As Secretary of State, Dulles concentrated on building up the North Atlantic Treaty Organization and forming other alliances (a phenomenon described as his "Pactomania") as part of his strategy of controlling Soviet expansion by threatening massive retaliation in the event of a war. In the 1950s, he worked alongside people in Vietnam, and others, to reduce French influence in Vietnam as well as asking the United States to attempt to cooperate with the French in the aid of strengthening Diem's Army. Over time Dulles concluded that it was time to "ease France out of Vietnam". In 1950 he also helped initiate the ANZUS Treaty for mutual protection with Australia and New Zealand.

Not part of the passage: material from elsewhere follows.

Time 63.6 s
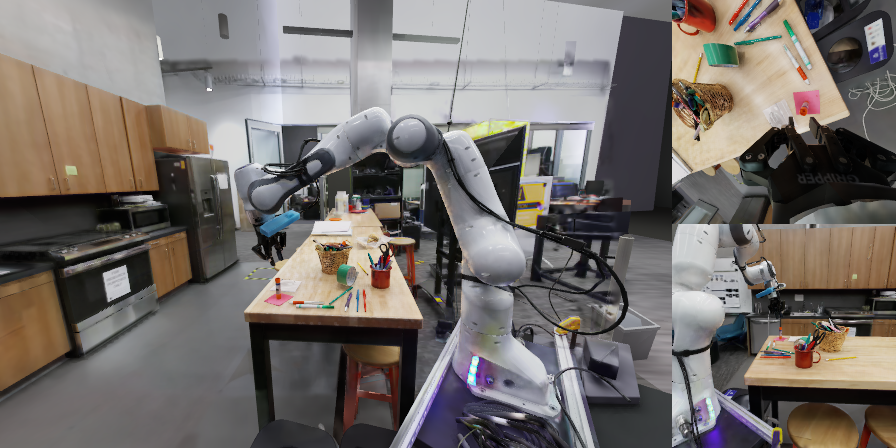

Dulles strongly opposed communism, believing it was "Godless terrorism". One of his first major policy shifts towards a more aggressive position against communism occurred in March 1953, when Dulles supported Eisenhower's decision to direct the Central Intelligence Agency (CIA), then headed by his brother Allen Dulles, to draft plans to overthrow the Prime Minister Mohammed Mossadegh of Iran. This led directly to the coup d'état via Operation Ajax in support of Mohammad Reza Pahlavi, who became the Shah of Iran.
In 1954 during at the height of the Battle of Dien Bien Phu, Dulles hoped that American forces could attempt to help the beleaguered French army. Operation Vulture was planned; an aerial assault on the opposing communist Viet Minh siege positions. Eisenhower made American participation reliant on British support, but Foreign Secretary Sir Anthony Eden was opposed and Vulture was reluctantly cancelled. With Dien Bien Phu's fall to the communists, Dulles fell out with Eden. At the 1954 Geneva Conference which concerned the breakup of French Indochina he forbade any contact with the Chinese delegation, refusing to shake hands with Zhou Enlai, the lead Chinese negotiator. He subsequently left leaving the US to avoid direct association with the negotiations.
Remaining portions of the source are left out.